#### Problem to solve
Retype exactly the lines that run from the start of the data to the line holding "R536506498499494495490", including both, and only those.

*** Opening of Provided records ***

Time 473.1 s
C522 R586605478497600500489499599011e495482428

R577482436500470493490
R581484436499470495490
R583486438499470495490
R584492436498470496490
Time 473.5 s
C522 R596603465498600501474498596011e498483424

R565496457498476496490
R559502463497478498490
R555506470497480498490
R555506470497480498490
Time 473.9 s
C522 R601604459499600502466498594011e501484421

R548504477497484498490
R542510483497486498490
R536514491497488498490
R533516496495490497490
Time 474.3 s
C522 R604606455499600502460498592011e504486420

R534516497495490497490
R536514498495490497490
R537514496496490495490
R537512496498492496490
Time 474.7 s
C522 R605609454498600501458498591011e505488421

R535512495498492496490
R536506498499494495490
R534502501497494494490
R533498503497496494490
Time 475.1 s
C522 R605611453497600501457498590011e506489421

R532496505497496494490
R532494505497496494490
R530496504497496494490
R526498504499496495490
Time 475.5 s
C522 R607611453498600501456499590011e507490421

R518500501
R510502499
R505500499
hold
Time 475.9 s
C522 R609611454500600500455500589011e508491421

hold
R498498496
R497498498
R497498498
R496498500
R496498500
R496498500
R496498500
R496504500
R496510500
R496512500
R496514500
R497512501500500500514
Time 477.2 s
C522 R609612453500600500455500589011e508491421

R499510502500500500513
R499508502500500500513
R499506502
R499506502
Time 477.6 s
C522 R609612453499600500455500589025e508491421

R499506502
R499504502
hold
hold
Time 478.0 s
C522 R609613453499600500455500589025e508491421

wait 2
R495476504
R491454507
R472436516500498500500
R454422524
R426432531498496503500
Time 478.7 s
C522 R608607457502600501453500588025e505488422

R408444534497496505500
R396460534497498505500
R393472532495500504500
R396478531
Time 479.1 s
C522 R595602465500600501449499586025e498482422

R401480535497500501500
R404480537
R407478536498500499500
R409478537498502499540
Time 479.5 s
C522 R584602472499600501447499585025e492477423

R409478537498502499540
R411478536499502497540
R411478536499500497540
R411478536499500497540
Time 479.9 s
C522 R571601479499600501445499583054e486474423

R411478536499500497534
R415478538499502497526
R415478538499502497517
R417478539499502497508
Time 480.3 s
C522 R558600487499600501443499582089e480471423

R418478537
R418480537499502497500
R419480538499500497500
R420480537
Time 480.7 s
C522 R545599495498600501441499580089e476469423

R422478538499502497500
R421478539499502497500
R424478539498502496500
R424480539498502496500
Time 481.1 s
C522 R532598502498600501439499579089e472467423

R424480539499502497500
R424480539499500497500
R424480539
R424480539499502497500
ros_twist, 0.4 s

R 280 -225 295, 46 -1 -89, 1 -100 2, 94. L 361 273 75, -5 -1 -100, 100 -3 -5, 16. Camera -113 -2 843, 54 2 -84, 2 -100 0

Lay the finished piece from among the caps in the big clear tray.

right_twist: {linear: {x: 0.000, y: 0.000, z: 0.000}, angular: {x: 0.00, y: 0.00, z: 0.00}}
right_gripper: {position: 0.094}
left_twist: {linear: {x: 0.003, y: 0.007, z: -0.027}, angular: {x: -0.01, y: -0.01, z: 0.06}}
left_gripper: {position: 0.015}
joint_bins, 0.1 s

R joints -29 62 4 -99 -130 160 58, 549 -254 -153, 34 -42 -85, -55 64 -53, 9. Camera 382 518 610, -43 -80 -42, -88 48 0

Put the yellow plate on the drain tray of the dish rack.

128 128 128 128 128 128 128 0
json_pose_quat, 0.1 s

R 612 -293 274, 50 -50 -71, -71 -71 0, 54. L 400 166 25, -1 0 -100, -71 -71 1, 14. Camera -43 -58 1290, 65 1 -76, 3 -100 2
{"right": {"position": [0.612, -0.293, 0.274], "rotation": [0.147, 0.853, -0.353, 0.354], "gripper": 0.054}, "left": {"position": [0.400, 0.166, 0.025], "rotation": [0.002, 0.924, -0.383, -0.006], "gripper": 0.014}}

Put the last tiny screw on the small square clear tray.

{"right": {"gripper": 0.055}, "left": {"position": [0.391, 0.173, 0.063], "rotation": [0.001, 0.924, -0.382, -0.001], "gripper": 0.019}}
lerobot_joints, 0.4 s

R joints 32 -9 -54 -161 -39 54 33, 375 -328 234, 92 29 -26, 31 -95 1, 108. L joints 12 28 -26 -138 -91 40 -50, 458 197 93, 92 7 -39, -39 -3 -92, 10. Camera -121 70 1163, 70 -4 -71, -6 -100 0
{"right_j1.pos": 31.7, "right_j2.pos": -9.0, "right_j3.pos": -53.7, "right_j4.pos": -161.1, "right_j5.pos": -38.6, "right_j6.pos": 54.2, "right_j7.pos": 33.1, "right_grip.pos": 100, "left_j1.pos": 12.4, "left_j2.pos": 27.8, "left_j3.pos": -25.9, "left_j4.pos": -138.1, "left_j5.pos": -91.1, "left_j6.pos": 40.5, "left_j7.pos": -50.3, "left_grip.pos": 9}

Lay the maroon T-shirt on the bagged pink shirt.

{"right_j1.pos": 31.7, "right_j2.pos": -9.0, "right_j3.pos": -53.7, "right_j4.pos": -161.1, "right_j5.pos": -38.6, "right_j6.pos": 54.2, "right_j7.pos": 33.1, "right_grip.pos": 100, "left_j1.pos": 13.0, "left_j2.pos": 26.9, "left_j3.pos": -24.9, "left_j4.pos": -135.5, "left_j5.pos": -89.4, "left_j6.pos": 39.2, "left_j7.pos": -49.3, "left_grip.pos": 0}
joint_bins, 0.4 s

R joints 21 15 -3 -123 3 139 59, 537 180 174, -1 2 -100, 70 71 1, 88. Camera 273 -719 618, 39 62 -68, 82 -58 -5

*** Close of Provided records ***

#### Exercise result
Time 473.1 s
C522 R586605478497600500489499599011e495482428

R577482436500470493490
R581484436499470495490
R583486438499470495490
R584492436498470496490
Time 473.5 s
C522 R596603465498600501474498596011e498483424

R565496457498476496490
R559502463497478498490
R555506470497480498490
R555506470497480498490
Time 473.9 s
C522 R601604459499600502466498594011e501484421

R548504477497484498490
R542510483497486498490
R536514491497488498490
R533516496495490497490
Time 474.3 s
C522 R604606455499600502460498592011e504486420

R534516497495490497490
R536514498495490497490
R537514496496490495490
R537512496498492496490
Time 474.7 s
C522 R605609454498600501458498591011e505488421

R535512495498492496490
R536506498499494495490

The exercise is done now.